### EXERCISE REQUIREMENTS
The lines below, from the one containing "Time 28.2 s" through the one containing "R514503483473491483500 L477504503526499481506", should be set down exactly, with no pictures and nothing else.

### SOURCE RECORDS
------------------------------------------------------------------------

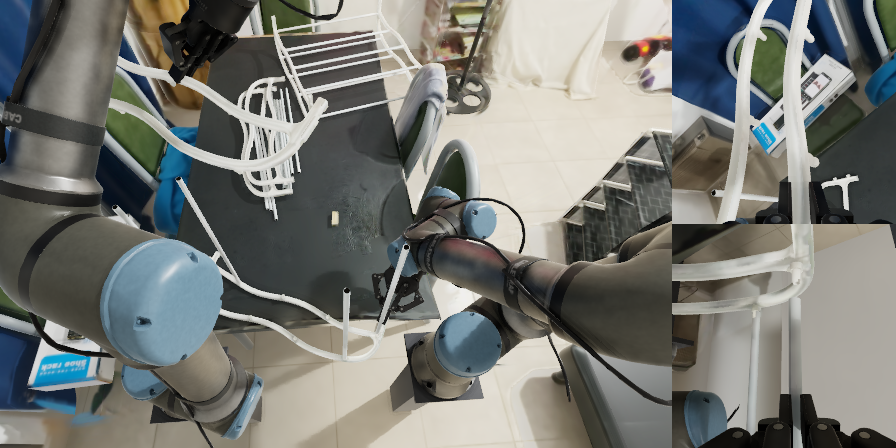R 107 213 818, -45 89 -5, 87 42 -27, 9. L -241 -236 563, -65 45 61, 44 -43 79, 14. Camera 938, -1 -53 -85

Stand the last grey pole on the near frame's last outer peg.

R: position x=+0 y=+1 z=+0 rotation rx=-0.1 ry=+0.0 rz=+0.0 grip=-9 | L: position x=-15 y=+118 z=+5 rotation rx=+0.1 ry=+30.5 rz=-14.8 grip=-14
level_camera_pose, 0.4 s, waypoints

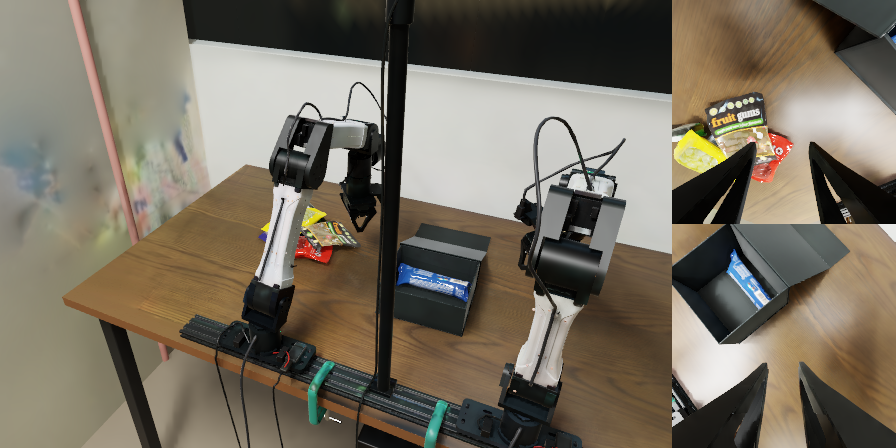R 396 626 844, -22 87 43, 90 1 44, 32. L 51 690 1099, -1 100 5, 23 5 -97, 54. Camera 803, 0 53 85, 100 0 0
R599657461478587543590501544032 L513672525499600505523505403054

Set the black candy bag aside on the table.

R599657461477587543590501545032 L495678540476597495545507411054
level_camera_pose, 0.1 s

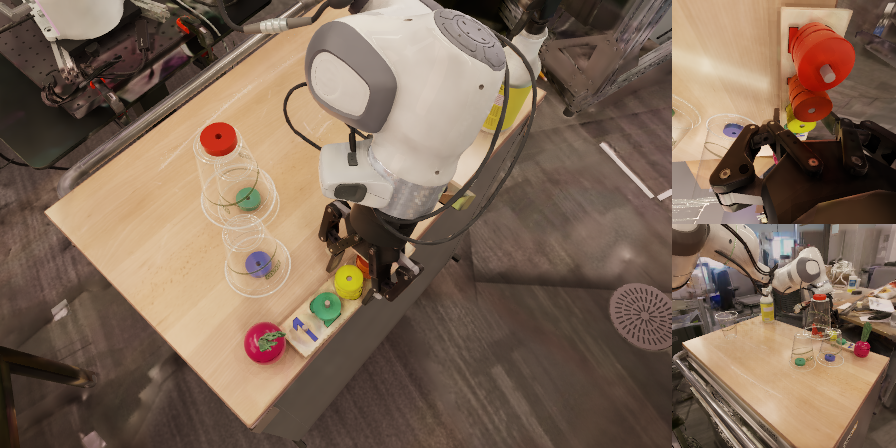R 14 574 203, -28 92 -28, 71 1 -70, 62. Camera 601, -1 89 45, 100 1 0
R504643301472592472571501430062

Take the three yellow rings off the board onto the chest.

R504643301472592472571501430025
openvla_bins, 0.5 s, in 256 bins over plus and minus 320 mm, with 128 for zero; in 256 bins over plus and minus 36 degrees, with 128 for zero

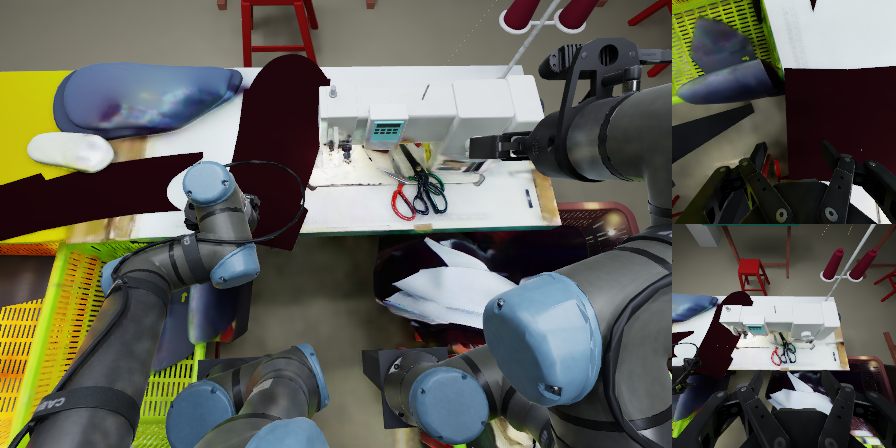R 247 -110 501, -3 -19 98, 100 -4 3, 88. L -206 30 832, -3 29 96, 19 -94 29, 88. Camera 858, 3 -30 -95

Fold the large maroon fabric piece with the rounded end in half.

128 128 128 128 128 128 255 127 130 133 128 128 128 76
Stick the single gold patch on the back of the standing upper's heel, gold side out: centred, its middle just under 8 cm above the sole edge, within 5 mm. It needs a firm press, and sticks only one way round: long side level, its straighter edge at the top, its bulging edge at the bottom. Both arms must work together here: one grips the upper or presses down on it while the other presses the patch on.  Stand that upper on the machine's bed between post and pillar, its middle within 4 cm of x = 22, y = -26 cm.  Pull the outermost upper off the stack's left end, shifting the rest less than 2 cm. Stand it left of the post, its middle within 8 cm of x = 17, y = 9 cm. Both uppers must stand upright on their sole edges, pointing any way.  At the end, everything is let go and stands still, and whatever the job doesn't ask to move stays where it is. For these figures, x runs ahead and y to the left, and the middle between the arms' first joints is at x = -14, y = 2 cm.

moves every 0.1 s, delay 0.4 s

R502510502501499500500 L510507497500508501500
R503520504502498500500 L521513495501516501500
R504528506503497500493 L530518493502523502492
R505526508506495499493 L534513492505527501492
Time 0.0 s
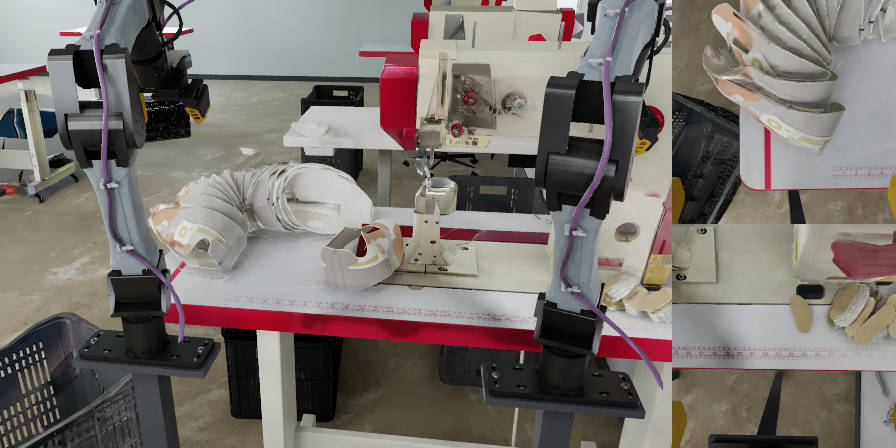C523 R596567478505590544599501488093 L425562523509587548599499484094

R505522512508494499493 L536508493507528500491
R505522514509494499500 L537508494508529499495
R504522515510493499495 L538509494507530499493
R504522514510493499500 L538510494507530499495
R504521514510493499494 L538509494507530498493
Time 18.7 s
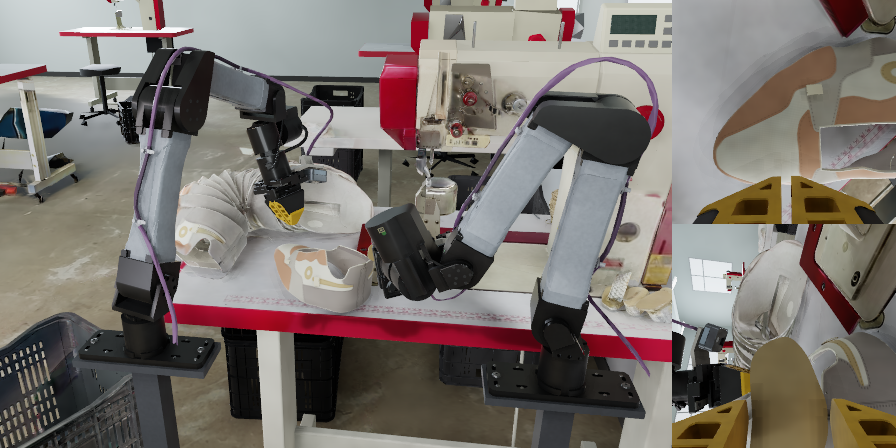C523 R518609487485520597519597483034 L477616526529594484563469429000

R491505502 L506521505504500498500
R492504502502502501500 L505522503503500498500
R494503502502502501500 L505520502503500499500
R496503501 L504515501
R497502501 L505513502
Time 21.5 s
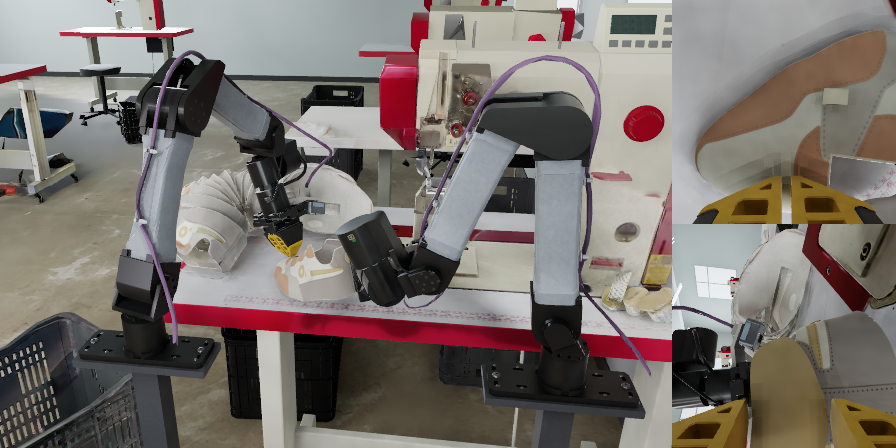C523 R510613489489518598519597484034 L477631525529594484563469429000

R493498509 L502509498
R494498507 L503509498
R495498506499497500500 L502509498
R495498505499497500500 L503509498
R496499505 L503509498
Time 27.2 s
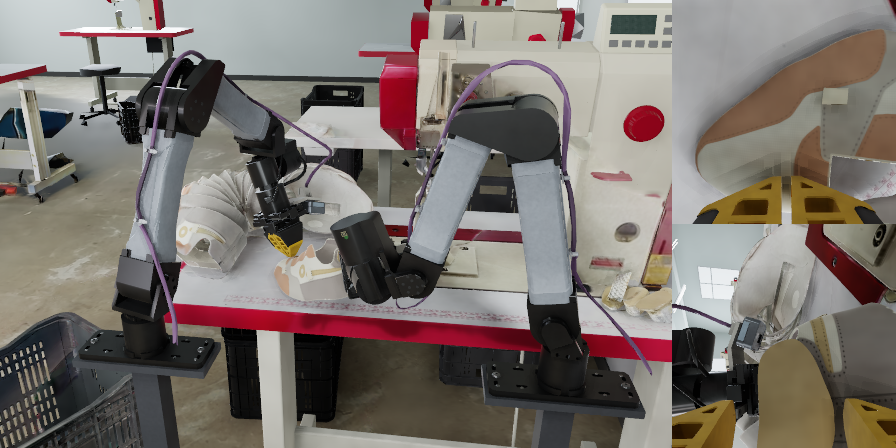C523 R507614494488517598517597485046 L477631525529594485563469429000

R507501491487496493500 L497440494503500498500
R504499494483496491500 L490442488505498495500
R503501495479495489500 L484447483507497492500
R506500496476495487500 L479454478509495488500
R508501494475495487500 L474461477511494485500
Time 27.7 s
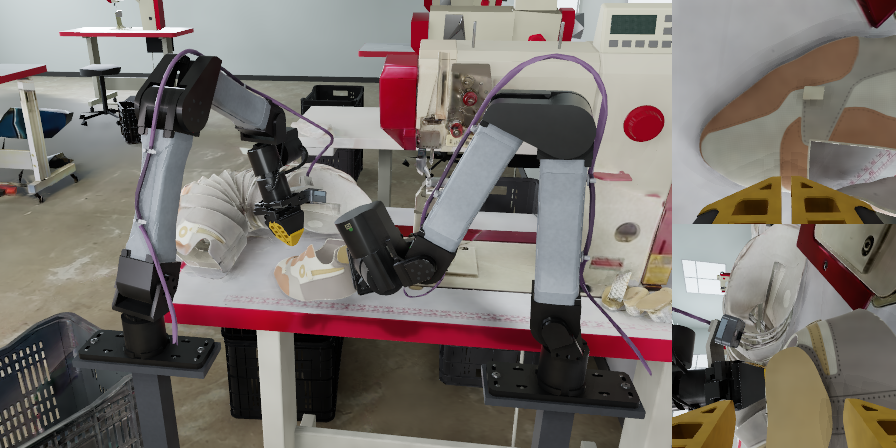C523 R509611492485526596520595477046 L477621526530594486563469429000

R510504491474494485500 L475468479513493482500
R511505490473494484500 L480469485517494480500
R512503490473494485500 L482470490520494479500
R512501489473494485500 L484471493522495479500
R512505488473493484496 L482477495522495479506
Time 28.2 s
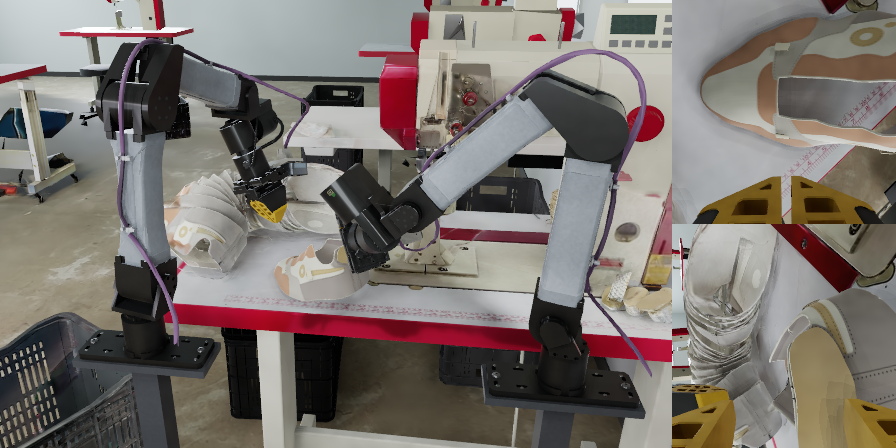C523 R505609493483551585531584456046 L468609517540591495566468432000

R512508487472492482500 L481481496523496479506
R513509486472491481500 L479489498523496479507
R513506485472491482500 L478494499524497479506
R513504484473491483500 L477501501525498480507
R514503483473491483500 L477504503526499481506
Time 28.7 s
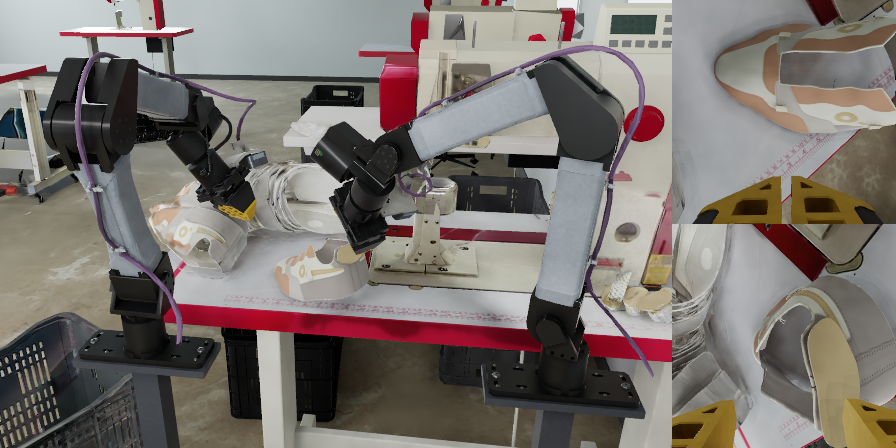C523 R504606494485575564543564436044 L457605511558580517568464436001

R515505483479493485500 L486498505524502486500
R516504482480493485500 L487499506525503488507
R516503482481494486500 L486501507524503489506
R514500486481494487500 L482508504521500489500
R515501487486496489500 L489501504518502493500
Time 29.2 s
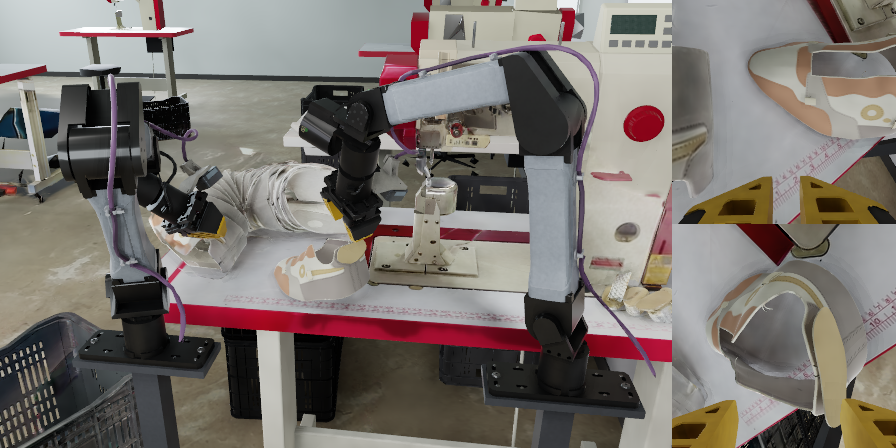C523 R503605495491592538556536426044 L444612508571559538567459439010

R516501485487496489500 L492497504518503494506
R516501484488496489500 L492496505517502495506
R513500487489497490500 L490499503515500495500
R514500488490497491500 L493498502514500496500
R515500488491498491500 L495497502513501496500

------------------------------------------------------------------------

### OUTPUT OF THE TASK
Time 28.2 s
C523 R505609493483551585531584456046 L468609517540591495566468432000

R512508487472492482500 L481481496523496479506
R513509486472491481500 L479489498523496479507
R513506485472491482500 L478494499524497479506
R513504484473491483500 L477501501525498480507
R514503483473491483500 L477504503526499481506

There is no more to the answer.